Физические силы его и поворотливость были таковы первое время плена, что, казалось, он не понимал, что такое усталость и болезнь. Каждый день утром а вечером он, ложась, говорил: «Положи, господи, камушком, подними калачиком»; поутру, вставая, всегда одинаково пожимая плечами, говорил: «Лег – свернулся, встал – встряхнулся». И действительно, стоило ему лечь, чтобы тотчас же заснуть камнем, и стоило встряхнуться, чтобы тотчас же, без секунды промедления, взяться за какое нибудь дело, как дети, вставши, берутся за игрушки. Он все умел делать, не очень хорошо, но и не дурно. Он пек, парил, шил, строгал, тачал сапоги. Он всегда был занят и только по ночам позволял себе разговоры, которые он любил, и песни. Он пел песни, не так, как поют песенники, знающие, что их слушают, но пел, как поют птицы, очевидно, потому, что звуки эти ему было так же необходимо издавать, как необходимо бывает потянуться или расходиться; и звуки эти всегда бывали тонкие, нежные, почти женские, заунывные, и лицо его при этом бывало очень серьезно.
Попав в плен и обросши бородою, он, видимо, отбросил от себя все напущенное на него, чуждое, солдатское и невольно возвратился к прежнему, крестьянскому, народному складу.
– Солдат в отпуску – рубаха из порток, – говаривал он.

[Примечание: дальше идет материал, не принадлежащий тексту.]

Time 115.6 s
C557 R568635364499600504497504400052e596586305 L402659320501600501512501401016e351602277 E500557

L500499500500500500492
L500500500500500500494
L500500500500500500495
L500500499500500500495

Он неохотно говорил про свое солдатское время, хотя не жаловался, и часто повторял, что он всю службу ни разу бит не был. Когда он рассказывал, то преимущественно рассказывал из своих старых и, видимо, дорогих ему воспоминаний «христианского», как он выговаривал, крестьянского быта. Поговорки, которые наполняли его речь, не были те, большей частью неприличные и бойкие поговорки, которые говорят солдаты, но это были те народные изречения, которые кажутся столь незначительными, взятые отдельно, и которые получают вдруг значение глубокой мудрости, когда они сказаны кстати.

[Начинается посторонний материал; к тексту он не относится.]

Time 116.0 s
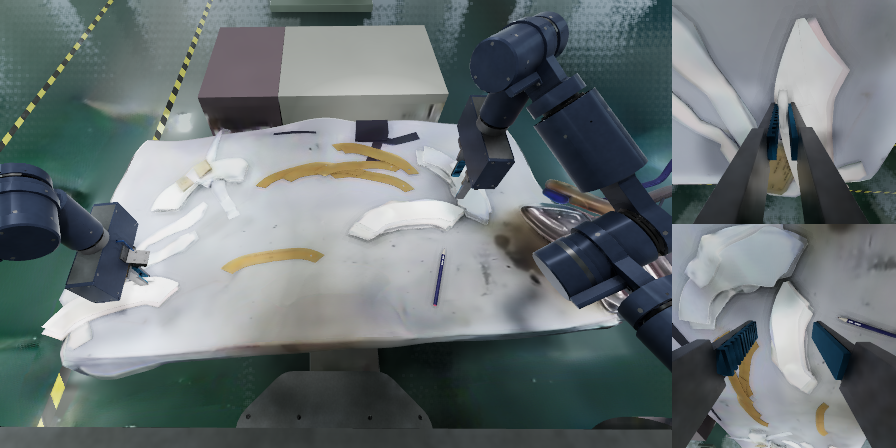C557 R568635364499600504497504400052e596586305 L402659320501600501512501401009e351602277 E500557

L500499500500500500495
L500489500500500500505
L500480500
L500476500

Часто он говорил совершенно противоположное тому, что он говорил прежде, но и то и другое было справедливо. Он любил говорить и говорил хорошо, украшая свою речь ласкательными и пословицами, которые, Пьеру казалось, он сам выдумывал; но главная прелесть его рассказов состояла в том, что в его речи события самые простые, иногда те самые, которые, не замечая их, видел Пьер, получали характер торжественного благообразия. Он любил слушать сказки, которые рассказывал по вечерам (всё одни и те же) один солдат, но больше всего он любил слушать рассказы о настоящей жизни. Он радостно улыбался, слушая такие рассказы, вставляя слова и делая вопросы, клонившиеся к тому, чтобы уяснить себе благообразие того, что ему рассказывали. Привязанностей, дружбы, любви, как понимал их Пьер, Каратаев не имел никаких; но он любил и любовно жил со всем, с чем его сводила жизнь, и в особенности с человеком – не с известным каким нибудь человеком, а с теми людьми, которые были перед его глазами. Он любил свою шавку, любил товарищей, французов, любил Пьера, который был его соседом; но Пьер чувствовал, что Каратаев, несмотря на всю свою ласковую нежность к нему (которою он невольно отдавал должное духовной жизни Пьера), ни на минуту не огорчился бы разлукой с ним. И Пьер то же чувство начинал испытывать к Каратаеву.